California specifically came to my attention because someone commented on one of our Facebook posts, lamenting that certain restrictions in California prevent legal full-time residence in a yurt.

So I got curious, figuring that the situation on the ground is probably a bit nuanced. For instance, in Vermont you can live legally in a yurt full time, but you have to have a septic system—otherwise you have to classify it as a “camp,” like a hunting cabin, and can’t be there year round.

Also, the state of California gives us the most readers of any other state, so I figured I’d return the favor.

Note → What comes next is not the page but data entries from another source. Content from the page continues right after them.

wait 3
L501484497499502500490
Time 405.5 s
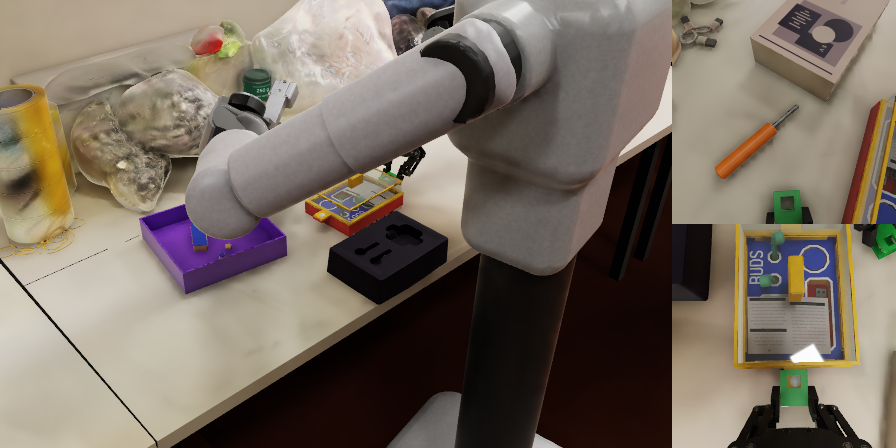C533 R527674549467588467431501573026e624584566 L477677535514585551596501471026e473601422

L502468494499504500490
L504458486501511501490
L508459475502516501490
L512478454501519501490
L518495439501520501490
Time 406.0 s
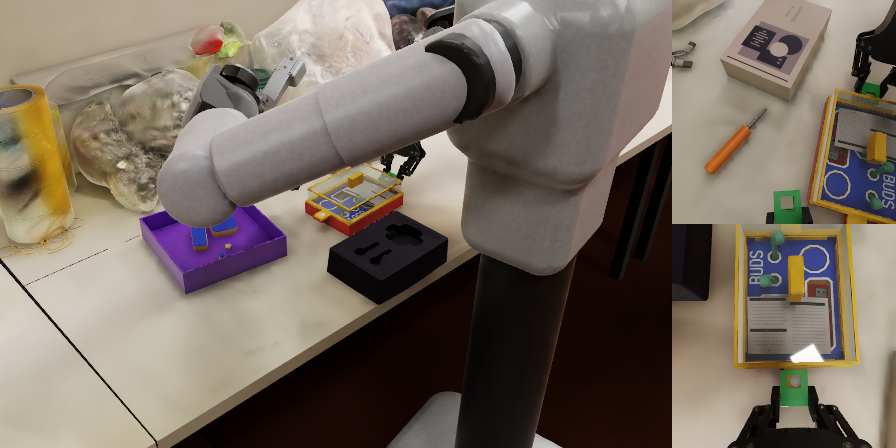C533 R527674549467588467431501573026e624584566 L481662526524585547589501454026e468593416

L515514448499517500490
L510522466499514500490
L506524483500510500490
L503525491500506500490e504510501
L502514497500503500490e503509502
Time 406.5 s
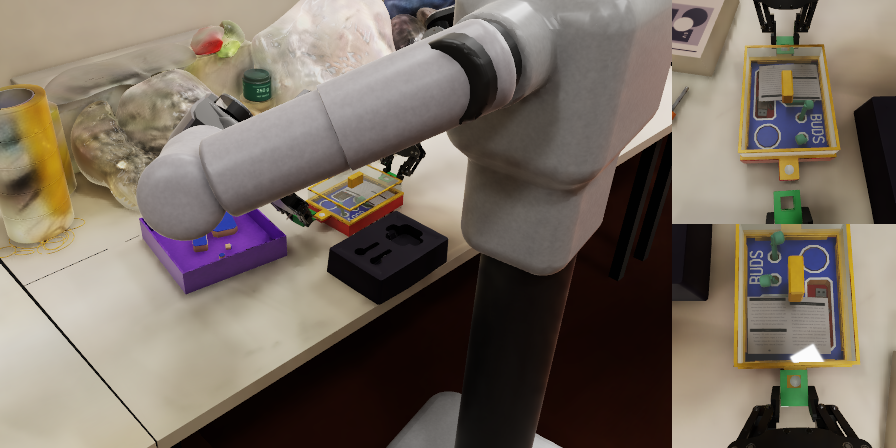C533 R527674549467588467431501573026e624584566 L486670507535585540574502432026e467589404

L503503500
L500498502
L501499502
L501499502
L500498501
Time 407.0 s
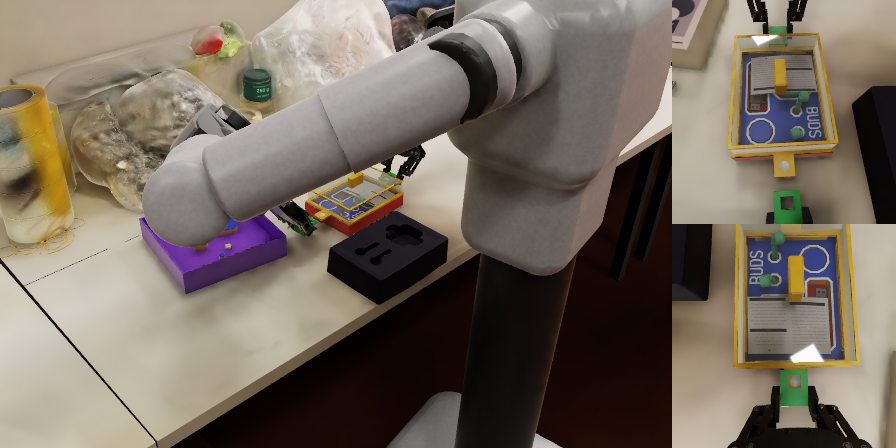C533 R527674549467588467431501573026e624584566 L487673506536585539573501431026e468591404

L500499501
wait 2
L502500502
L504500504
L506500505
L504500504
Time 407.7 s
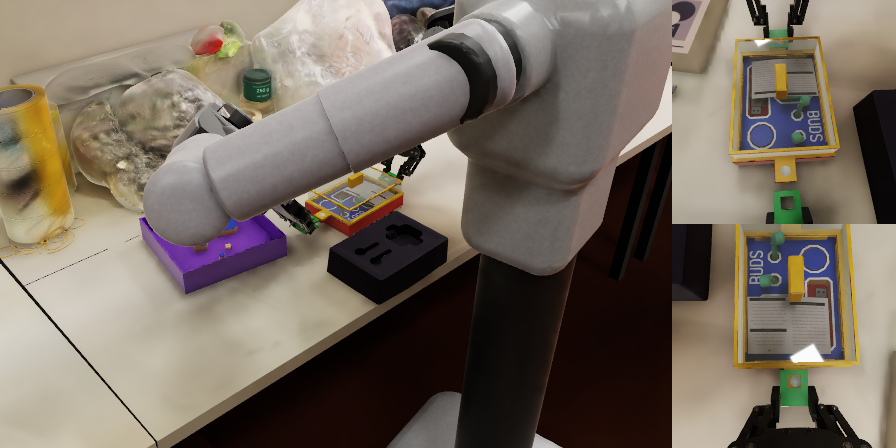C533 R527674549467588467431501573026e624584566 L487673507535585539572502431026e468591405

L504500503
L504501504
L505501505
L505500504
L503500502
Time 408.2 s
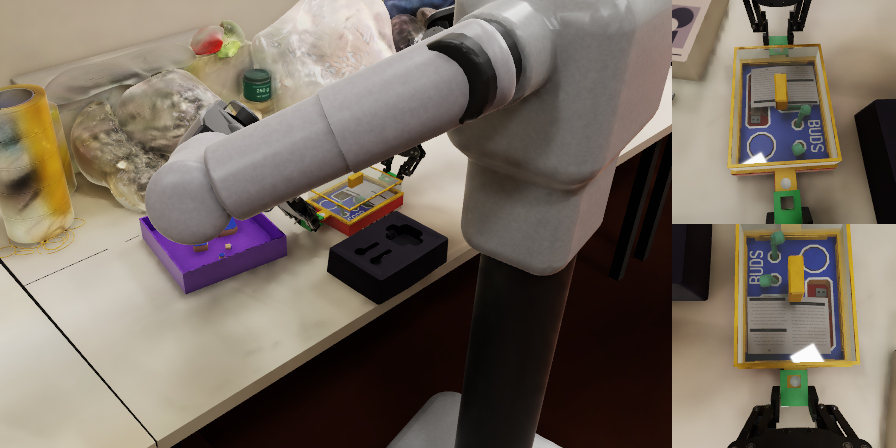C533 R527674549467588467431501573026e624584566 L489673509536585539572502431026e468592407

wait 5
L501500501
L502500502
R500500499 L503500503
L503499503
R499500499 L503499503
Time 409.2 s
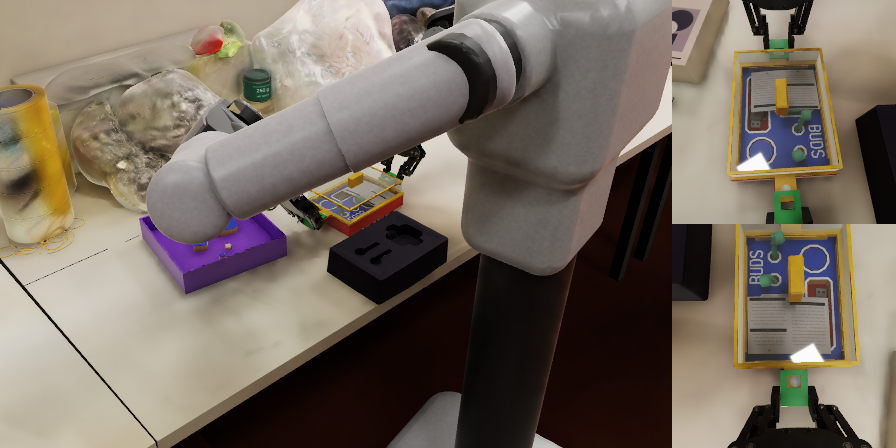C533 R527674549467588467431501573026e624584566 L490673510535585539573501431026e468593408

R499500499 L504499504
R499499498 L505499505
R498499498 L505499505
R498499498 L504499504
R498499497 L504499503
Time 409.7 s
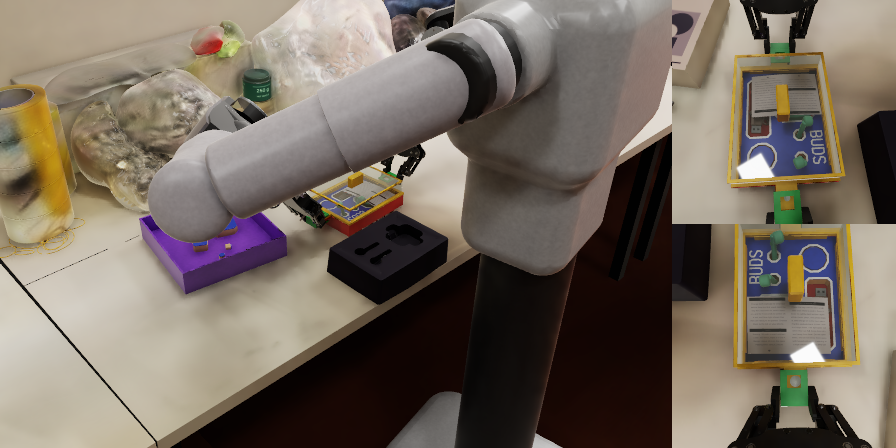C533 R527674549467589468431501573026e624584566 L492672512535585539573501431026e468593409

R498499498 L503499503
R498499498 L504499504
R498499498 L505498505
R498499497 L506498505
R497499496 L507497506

Here’s the short answer to the issue of full-time yurt living in California: in theory it depends on the county, and in reality it depends on the local building officials. Some people have had success and others haven’t. You’ll need to do your research but yes, it is possible.

From a 2001 article on

A number of California counties, including Napa and Mendocino, and cities such as Los Gatos and Eureka, have granted permits on yurts for a range of uses, including housing. In Marin, yurts are permitted as non-habitable structures only. However, in every county and state, decisions are made individually, and outcomes vary.

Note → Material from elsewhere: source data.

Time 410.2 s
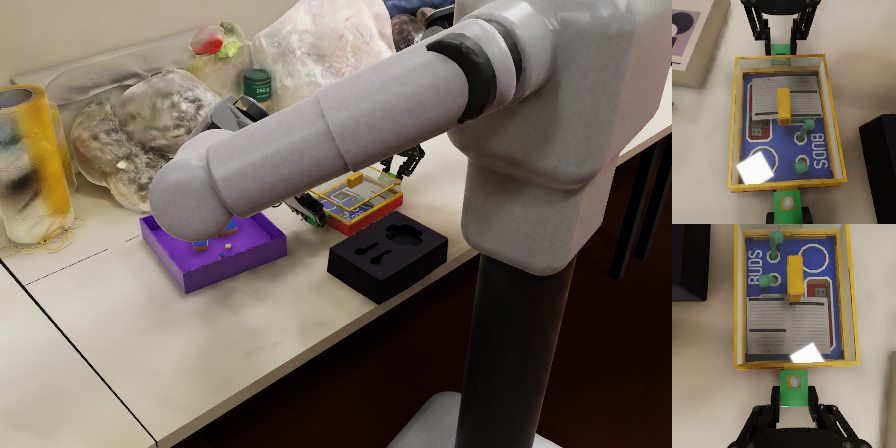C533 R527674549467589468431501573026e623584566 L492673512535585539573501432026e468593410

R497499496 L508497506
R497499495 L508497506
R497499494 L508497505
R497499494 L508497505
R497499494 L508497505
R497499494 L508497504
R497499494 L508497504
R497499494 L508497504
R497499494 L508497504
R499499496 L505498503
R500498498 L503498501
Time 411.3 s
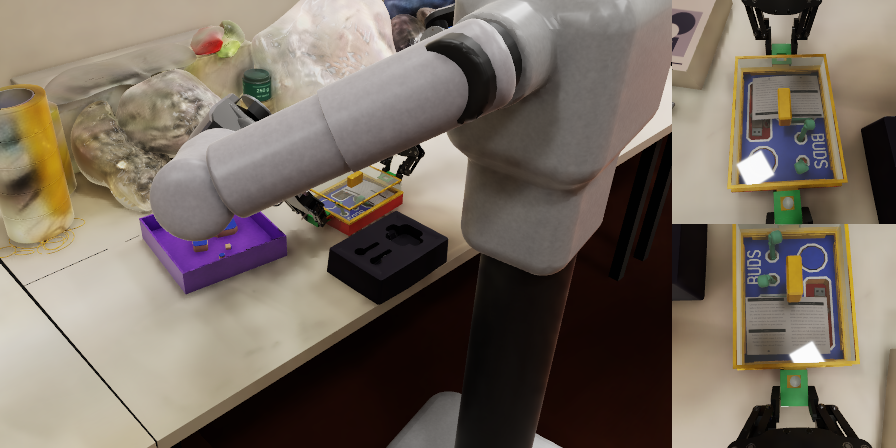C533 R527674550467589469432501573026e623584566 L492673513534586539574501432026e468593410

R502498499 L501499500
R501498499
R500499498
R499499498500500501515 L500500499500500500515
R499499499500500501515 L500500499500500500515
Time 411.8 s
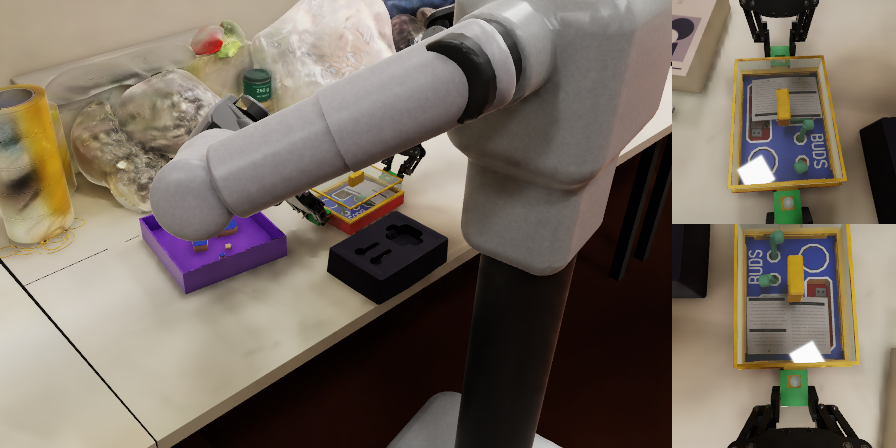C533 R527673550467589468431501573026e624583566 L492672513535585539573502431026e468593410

It’s worth noting that the article is nearly two decades old—a lot has changed in the perception of yurts, and even just the level of familiarity with yurts.

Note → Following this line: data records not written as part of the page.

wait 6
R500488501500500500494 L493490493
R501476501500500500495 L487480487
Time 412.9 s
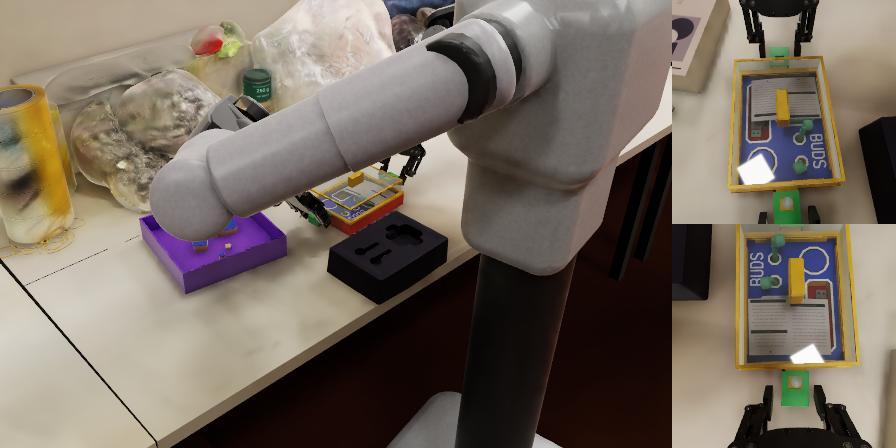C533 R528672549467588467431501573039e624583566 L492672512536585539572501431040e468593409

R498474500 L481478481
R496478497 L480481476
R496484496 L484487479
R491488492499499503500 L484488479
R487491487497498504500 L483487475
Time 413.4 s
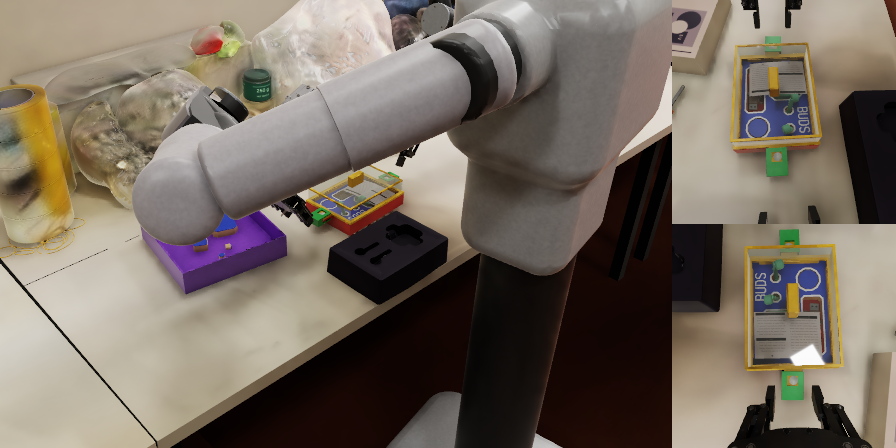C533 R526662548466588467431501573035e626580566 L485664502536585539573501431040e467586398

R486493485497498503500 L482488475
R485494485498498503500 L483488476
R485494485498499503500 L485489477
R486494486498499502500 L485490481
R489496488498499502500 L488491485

But in Encinitas back in 2011, two yurts were required to be taken down because “yurts do not comply with state safety codes because they are unable to contain a fire within their walls.” And these yurts were for businesses (yoga, of course), not residences.

On the other side of the coin, there is often a gap between building codes and actual code enforcement. (This forum thread, for instance, notes that Del Norte County “has virtually no code enforcement.”)

And many rural areas have a sort of “don’t ask, don’t tell” ethic, which is the case in our community in Vermont.

It’s also worth noting that some counties in the U.S. have no building codes at all. I am currently unsure whether any such counties exist within California, but it’s just to say that deeper research county by county might bear out some possibilities.

When you do get in touch with the building department and start speaking with building officials, you should also know which questions to ask. There is a super helpful article on this over at Here’s an excerpt:

Which set of code regulations is the department using? Are they using the 2003 or 2006 ICC (International Code Council) codes, or are they still using the UBC (Uniform Building Code)? The two ICC rulebooks are: the residential IRC (International Residential Code) and the commercial IBC (International Building Code). The IBC is more comprehensive than the IRC and supersedes the IRC in the case of conflict.

What are the local planning regulations (these vary per jurisdiction).

What are the specific local requirements for snow load, seismic rating, and wind speed? Are there any other special requirements?

What are the fire-rating requirements (for the insulation and outer fabric)?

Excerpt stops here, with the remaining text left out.